A campaign to brand Muslims as outsiders to “British values” continues, not only in mainstream political discourse but also online.
Discrimination on the street makes no distinction between a third-generation British Muslim doctor, an EU citizen of colour and the “illegal migrant” that tabloid media vilify. British Muslims, therefore, are facing a double-edged sword of prejudice against their ethnicity and their faith.
The disinformation engine goes online
The polarisation and division that Brexit has accentuated breed uncomfortable truths. In a divided society, the fuel for information warfare consumes domestic underclasses.
This is true in the case of underprivileged white working-class communities who feel angry at the austerity and post-industrialisation collapse of northern British towns but find themselves blaming immigration alone. The same communities voted in large numbers for Brexit while polling data suggested that ethnic minorities were more likely to vote to remain in the EU.

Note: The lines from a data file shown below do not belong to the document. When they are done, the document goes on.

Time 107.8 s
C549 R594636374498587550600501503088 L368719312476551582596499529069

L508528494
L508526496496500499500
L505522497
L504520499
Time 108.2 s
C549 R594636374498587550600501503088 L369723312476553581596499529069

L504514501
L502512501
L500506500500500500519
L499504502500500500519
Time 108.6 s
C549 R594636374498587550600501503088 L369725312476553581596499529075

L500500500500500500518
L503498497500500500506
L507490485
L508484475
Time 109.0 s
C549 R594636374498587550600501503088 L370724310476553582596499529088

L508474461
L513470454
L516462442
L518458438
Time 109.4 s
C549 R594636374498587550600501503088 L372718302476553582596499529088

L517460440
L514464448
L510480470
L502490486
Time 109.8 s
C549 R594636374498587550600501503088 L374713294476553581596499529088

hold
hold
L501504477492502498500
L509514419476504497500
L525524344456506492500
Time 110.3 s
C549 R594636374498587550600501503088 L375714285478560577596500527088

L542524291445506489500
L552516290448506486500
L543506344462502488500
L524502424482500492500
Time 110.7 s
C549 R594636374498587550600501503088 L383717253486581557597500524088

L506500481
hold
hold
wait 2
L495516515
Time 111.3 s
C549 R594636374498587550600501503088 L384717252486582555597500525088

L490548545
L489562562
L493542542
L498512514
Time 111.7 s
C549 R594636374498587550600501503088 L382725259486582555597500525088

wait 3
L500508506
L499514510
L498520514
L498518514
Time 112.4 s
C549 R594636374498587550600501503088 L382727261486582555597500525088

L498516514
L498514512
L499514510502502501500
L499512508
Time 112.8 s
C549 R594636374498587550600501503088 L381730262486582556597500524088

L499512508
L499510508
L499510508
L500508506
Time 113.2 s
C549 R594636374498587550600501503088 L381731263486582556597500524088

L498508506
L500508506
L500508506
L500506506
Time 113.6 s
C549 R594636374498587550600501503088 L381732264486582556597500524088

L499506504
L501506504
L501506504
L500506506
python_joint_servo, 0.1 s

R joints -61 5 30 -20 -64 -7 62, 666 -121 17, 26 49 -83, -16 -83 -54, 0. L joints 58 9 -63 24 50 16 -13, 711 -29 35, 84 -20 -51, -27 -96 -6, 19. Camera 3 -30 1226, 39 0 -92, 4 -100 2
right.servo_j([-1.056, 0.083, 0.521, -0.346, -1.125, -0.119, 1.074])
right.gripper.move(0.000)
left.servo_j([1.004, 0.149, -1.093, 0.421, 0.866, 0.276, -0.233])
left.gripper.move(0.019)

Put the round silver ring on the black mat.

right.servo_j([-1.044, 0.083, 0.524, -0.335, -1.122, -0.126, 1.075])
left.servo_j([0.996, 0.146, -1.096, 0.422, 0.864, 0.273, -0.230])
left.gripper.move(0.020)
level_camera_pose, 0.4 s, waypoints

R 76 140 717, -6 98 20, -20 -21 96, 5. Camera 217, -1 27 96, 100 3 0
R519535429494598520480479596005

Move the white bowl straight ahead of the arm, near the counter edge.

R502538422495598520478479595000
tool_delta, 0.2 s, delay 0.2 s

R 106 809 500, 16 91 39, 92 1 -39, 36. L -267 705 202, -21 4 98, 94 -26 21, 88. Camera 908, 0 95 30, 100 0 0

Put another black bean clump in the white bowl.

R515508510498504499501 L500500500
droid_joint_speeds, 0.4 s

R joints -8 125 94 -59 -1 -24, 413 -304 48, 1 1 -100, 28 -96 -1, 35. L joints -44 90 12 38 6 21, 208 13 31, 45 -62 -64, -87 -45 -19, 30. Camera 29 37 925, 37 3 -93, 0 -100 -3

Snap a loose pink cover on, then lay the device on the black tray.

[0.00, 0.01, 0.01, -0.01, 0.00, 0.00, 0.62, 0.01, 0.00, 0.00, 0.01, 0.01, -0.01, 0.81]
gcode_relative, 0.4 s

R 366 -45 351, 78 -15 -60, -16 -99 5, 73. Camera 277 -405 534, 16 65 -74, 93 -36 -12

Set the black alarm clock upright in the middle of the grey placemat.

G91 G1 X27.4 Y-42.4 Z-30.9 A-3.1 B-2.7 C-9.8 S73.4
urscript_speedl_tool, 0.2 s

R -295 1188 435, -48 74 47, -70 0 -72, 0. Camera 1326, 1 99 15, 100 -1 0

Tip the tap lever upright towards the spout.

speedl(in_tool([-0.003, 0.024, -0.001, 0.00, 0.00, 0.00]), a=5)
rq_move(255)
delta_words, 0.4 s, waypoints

According to Amil Khan, head of Valent, an organisation that unpacks disinformation, the “leave” campaigners’ victory vindicated new approaches to information communication and the idea that technology and data could bypass the old gatekeepers of traditional media, vote banks and community champions.
People hold a banner during the National Rejoin March IV organised by National Rejoin March (NRM), marking 10 years since Britain voted to leave the European Union in 2016 and calling for closer cooperation between Britain and Europe, in London, Britain, June 20, 2026 [Jack Taylor/Reuters]After Brexit, a generation of strategists entered the market “younger, more tech savvy and less rule-bound than the generation that preceded them”, Khan said.
This also gave rise to new actors offering ancillary services, such as bot farms, which have increased their capacity, helping to spread disinformation, a problem that increased innovation in artificial intelligence could exacerbate.
Khan contended that although groups such as Muslims are persistently targeted by these campaigns, the ultimate goal is control over government and influence over policies.
The reckoning ahead
The UK’s economic woes are likely to continue to force deliberations about how best Britain should align with the EU in a climate where sovereignty and immigration remain contentious issues in public discourse and where a resurgent Reform UK party under Farage stands ready to brand any concession a betrayal.
As debates rumble on, the societal implications are unmissable, and they are tragic.
Ten years of centring migration as the master key to all societal grievances and socioeconomic problems has coarsened the discourse, normalised extremes and increasingly put families and individuals of non-white backgrounds, particularly British Muslims, in harm’s way.
If this trajectory is not rectified, Britain will need more than just a healthy economy to repair trust among its citizens.